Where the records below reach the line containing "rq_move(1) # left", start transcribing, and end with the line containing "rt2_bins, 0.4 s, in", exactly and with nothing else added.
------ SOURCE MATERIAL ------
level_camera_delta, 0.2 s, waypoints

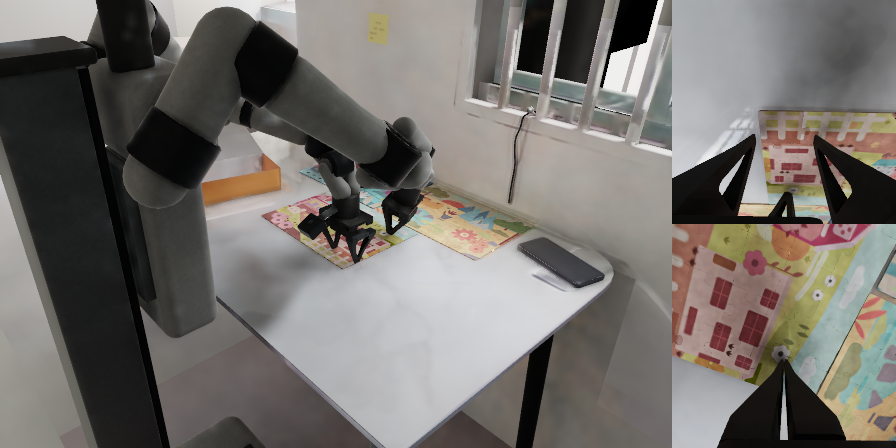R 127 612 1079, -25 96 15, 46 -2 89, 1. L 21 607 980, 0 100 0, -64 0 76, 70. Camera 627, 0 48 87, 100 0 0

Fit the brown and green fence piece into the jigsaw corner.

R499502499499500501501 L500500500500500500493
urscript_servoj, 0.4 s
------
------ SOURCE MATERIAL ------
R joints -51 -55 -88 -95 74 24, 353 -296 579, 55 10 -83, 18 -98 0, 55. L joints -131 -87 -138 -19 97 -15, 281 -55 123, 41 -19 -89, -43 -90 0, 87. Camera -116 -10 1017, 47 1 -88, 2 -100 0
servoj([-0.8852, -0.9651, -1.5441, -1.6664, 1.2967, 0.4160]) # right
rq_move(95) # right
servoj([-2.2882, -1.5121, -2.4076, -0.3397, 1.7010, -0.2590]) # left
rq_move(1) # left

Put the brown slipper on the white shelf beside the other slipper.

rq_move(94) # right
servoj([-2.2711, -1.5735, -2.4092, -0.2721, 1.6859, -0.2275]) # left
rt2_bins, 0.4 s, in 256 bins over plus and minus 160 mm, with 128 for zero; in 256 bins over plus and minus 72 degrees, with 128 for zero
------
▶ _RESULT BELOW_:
rq_move(1) # left

Put the brown slipper on the white shelf beside the other slipper.

rq_move(94) # right
servoj([-2.2711, -1.5735, -2.4092, -0.2721, 1.6859, -0.2275]) # left
rt2_bins, 0.4 s, in 256 bins over plus and minus 160 mm, with 128 for zero; in 256 bins over plus and minus 72 degrees, with 128 for zero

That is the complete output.